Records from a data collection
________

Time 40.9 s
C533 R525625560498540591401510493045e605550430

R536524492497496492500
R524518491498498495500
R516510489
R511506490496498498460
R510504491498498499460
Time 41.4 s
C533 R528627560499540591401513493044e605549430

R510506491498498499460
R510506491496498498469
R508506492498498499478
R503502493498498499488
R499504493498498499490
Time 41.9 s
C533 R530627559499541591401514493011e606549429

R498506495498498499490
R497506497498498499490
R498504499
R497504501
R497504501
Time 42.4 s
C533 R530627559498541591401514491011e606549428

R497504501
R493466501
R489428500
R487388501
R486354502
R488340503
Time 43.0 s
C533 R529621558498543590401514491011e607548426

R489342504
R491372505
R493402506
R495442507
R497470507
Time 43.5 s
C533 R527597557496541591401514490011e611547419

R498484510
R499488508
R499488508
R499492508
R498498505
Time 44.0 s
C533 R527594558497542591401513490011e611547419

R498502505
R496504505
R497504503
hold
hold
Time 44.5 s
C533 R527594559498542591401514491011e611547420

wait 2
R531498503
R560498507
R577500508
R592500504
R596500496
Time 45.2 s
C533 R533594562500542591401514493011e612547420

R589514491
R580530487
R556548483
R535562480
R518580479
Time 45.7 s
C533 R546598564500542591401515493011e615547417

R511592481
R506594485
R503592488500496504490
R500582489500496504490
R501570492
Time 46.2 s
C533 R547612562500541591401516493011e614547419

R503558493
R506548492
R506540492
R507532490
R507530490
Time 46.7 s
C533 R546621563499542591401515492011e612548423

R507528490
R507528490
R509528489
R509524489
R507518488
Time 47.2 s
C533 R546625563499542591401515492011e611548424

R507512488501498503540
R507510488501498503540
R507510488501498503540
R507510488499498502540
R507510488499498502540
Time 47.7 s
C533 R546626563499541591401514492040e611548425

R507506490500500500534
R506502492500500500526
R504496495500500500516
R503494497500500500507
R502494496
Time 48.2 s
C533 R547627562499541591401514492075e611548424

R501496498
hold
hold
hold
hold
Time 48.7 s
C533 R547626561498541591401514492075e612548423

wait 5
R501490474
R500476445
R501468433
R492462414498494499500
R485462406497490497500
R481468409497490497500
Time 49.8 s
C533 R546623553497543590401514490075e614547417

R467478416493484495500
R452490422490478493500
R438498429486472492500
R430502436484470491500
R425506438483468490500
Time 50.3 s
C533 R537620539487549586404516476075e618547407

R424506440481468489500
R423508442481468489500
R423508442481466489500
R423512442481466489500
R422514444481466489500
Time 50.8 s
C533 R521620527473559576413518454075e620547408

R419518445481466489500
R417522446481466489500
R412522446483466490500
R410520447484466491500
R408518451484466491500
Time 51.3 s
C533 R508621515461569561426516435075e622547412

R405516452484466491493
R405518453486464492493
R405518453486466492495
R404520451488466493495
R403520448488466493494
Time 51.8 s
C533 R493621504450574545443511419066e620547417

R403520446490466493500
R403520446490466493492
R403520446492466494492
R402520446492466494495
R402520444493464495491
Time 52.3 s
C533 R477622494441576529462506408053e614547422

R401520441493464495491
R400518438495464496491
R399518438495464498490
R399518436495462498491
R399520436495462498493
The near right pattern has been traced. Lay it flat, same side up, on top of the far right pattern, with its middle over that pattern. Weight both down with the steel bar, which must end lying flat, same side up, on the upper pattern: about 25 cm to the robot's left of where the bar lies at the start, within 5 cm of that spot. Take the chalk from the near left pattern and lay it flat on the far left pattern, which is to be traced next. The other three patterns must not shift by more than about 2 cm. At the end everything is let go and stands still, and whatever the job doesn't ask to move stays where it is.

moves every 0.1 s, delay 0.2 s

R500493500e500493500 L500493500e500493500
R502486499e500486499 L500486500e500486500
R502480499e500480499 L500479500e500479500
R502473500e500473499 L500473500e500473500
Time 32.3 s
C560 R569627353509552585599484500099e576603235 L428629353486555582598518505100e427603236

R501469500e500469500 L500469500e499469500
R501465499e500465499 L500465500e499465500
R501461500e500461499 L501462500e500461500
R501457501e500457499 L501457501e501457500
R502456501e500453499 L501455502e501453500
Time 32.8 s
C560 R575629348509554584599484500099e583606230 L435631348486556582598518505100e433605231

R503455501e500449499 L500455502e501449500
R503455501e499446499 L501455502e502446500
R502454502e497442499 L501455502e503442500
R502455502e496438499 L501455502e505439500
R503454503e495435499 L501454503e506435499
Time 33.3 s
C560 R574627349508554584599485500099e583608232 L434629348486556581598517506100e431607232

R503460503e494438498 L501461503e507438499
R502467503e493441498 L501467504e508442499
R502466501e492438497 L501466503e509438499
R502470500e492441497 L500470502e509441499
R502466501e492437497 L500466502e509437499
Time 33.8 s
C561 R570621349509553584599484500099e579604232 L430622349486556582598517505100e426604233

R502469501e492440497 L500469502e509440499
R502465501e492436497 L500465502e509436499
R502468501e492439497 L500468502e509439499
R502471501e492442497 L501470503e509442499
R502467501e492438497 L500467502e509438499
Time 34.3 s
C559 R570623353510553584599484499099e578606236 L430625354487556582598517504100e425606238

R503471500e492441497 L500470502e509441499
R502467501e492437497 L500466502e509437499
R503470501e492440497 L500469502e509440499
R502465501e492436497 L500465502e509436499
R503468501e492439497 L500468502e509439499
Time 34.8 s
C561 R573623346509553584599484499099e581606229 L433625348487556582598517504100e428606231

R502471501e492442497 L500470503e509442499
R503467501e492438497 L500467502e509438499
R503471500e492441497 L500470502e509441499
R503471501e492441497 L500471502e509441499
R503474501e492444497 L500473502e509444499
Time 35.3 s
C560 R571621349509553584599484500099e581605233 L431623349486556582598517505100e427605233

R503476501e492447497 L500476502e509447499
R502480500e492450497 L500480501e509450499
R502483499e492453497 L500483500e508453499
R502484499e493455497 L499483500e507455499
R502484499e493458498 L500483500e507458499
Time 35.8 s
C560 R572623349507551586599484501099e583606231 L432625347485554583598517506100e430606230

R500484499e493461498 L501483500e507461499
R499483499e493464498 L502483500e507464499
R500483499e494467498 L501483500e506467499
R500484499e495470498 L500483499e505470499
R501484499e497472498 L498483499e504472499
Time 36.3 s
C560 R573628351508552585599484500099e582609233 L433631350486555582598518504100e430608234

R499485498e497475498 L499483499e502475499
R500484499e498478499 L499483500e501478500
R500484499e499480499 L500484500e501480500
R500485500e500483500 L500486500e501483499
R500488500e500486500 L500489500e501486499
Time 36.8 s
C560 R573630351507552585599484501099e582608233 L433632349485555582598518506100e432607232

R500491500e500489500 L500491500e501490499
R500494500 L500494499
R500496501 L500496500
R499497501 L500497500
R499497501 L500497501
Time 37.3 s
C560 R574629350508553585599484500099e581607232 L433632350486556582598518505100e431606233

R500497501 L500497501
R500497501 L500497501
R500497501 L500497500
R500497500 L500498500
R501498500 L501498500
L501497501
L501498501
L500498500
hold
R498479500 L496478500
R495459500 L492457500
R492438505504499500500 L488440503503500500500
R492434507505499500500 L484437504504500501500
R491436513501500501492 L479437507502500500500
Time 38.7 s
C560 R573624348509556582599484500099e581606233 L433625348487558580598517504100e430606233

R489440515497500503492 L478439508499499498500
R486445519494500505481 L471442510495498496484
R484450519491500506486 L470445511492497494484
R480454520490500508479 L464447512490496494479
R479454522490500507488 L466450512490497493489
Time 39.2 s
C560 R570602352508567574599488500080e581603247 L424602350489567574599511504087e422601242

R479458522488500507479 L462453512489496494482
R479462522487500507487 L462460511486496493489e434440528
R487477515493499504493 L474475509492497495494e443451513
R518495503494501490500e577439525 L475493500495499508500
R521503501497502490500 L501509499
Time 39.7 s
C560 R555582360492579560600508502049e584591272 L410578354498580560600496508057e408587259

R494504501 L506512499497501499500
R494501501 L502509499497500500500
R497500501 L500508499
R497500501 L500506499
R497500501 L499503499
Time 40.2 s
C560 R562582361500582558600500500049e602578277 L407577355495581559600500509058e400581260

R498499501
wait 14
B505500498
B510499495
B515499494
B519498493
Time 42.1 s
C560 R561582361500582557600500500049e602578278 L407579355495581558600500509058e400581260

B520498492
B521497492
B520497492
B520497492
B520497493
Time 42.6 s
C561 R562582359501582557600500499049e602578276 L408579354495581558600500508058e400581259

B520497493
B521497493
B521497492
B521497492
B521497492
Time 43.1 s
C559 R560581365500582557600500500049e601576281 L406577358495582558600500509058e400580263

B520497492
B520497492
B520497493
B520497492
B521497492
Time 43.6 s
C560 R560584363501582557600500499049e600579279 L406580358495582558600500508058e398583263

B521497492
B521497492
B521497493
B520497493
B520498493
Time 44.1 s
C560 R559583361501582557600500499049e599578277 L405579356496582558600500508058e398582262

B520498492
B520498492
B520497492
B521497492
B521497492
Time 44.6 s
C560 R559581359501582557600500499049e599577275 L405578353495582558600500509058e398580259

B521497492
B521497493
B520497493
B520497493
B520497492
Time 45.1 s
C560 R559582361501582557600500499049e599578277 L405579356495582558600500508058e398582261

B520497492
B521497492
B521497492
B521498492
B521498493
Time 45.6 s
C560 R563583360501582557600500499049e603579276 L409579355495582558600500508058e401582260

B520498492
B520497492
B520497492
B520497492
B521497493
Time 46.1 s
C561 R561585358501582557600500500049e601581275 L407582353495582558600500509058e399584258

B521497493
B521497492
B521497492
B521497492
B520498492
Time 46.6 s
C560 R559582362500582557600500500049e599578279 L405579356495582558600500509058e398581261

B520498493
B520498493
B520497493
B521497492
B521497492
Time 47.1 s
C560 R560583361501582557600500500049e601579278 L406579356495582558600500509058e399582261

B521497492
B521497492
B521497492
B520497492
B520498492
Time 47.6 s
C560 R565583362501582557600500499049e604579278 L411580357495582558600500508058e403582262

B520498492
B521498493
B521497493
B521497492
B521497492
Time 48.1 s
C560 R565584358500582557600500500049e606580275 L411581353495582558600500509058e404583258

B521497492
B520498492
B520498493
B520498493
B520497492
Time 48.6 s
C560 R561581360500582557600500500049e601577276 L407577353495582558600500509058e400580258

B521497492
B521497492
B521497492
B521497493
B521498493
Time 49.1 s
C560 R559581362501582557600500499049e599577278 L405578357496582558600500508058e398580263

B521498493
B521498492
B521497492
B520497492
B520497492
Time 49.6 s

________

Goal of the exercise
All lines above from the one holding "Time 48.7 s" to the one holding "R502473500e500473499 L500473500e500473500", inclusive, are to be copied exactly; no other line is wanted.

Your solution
Time 48.7 s
C533 R547626561498541591401514492075e612548423

wait 5
R501490474
R500476445
R501468433
R492462414498494499500
R485462406497490497500
R481468409497490497500
Time 49.8 s
C533 R546623553497543590401514490075e614547417

R467478416493484495500
R452490422490478493500
R438498429486472492500
R430502436484470491500
R425506438483468490500
Time 50.3 s
C533 R537620539487549586404516476075e618547407

R424506440481468489500
R423508442481468489500
R423508442481466489500
R423512442481466489500
R422514444481466489500
Time 50.8 s
C533 R521620527473559576413518454075e620547408

R419518445481466489500
R417522446481466489500
R412522446483466490500
R410520447484466491500
R408518451484466491500
Time 51.3 s
C533 R508621515461569561426516435075e622547412

R405516452484466491493
R405518453486464492493
R405518453486466492495
R404520451488466493495
R403520448488466493494
Time 51.8 s
C533 R493621504450574545443511419066e620547417

R403520446490466493500
R403520446490466493492
R403520446492466494492
R402520446492466494495
R402520444493464495491
Time 52.3 s
C533 R477622494441576529462506408053e614547422

R401520441493464495491
R400518438495464496491
R399518438495464498490
R399518436495462498491
R399520436495462498493
The near right pattern has been traced. Lay it flat, same side up, on top of the far right pattern, with its middle over that pattern. Weight both down with the steel bar, which must end lying flat, same side up, on the upper pattern: about 25 cm to the robot's left of where the bar lies at the start, within 5 cm of that spot. Take the chalk from the near left pattern and lay it flat on the far left pattern, which is to be traced next. The other three patterns must not shift by more than about 2 cm. At the end everything is let go and stands still, and whatever the job doesn't ask to move stays where it is.

moves every 0.1 s, delay 0.2 s

R500493500e500493500 L500493500e500493500
R502486499e500486499 L500486500e500486500
R502480499e500480499 L500479500e500479500
R502473500e500473499 L500473500e500473500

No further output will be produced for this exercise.